Through a Wisdom Eye: An Interview with Josh Bartok

BartokAn Interview with Josh Bartok
By Gary Gach

Gutenberg's Bible was the first book in Europe printed with movable type (circa 1455). Did you know? the first book printed with movable type, ever, was a collection of Buddhist texts, printed in 1377, in Korea -- transcriptions of Dharma talks. Five centuries earlier, an edition of the Diamond Sutra became the oldest known dated printed book ever. To update our awareness and attempt a glimpse of what's over the horizon for Buddhist book publishing, Patheos recently spoke with a leading exponent in the field, Josh Bartok, a senior editor at Wisdom Publications and a Zen priest.

Wisdom Publications is a nonprofit organization founded thirty years ago by Lama Thubten Yeshe, who, with Lama Zopa Rinpoche, also established the Foundation for the Preservation of the Mahayana Tradition. Wisdom publishes books from all traditions of Buddhism.

Has it been a challenge to work with and publish from a variety of practice lineages?

Wisdom's mission is to serve the Dharma . . . and our own Bodhisattva Vows to save all beings. We don't have a sectarian or proselytizing mission. It's a matter of finding books that serve, through some path or other, some piece of the Dharma community, of appreciating how each teaching lineage and teaching sect holds its own Dharma position in the larger Dharma universe. We look for authors coming from a position deeply informed by a tradition of Buddhism.

For me, it's been an enormous gift and teaching to be able to work so deeply with manuscripts and authors from so many different traditions and to get a real bird's-eye view of the strengths and styles of different lineages -- and to get to know the forest by studying so many different trees, in so many different places.


Read More from: The Future of Buddhism

Have you noticed any of your books doing particularly well, and perhaps reflecting any broad trend or tendency in the culture?

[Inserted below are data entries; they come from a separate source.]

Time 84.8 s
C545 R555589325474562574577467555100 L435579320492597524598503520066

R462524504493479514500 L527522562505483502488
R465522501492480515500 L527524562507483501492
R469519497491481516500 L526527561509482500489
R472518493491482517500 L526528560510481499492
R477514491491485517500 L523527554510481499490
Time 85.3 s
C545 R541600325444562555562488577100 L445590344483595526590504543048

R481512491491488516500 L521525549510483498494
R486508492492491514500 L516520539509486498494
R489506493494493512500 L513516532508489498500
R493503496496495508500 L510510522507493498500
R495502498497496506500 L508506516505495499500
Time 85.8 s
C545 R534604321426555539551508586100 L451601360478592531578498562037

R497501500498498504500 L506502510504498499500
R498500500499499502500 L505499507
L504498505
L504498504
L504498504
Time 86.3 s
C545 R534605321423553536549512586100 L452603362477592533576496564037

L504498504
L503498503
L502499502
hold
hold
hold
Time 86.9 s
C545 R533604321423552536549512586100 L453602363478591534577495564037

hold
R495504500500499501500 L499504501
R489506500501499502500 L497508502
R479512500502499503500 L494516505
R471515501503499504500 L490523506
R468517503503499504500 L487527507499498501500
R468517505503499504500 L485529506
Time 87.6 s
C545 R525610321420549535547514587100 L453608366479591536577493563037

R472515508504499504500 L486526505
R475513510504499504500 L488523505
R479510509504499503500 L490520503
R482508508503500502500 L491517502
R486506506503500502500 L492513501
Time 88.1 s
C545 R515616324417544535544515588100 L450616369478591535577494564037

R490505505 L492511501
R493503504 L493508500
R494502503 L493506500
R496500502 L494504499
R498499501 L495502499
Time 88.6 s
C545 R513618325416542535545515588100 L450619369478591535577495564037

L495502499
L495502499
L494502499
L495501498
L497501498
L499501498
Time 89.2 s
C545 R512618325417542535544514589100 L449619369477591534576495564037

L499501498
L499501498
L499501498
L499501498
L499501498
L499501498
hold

A great deal of the "Buddhism and . . ." books have done very well, such as The Dharma of Star Wars;Hardcore Zen: Punk Rock, Monster Movies & the Truth about Reality; andMindfulness Yoga: The Awakened Union of Breath, Body, and Mind, bringing forth yoga as Dharma practice. Buddhism and the realm of psychology have succeeded well. In a way, our native religion is psychology even more than it is Christianity because of the way a great many Westerners interpret inner and outer experience through the lens of psychological experience (which is not the same as psychotherapy, by the way).

Just to interject for a moment: one of our contributors to the Future of Buddhismseries cautions against a mismatch between Buddhism and psychology.

I wouldn't want to say they're the same thing at all. There can or can not be areas of overlap and areas of non-overlap; there are the dispositions of the therapist and patient that influence that as well, and so forth. But there are certainly areas of resonance.

Aha.

Another book that's doing really well is Mindfulness Teaching and Teaching Mindfulness: A Guide for Anyone Who Teaches Anything. It's what we, in-house, call "stealth Dharma." It doesn't use the word "Dharma," or "Buddha" or anything at all from religious tradition whatsoever. It's getting a really enormously popular response among all kinds of folks, and we're hearing from many deans and department heads and school board members that they're going to recommend that everyone in the department and the students read this. I think there's a way in which that represents a deep, profound, and major influence that the Dharma is having on our society and culture -- in such a way that you don't even see it as such. If you didn't know what the Dharma is in advance, and didn't know what to look for, then you wouldn't see that what is having an effect is in fact the Dharma.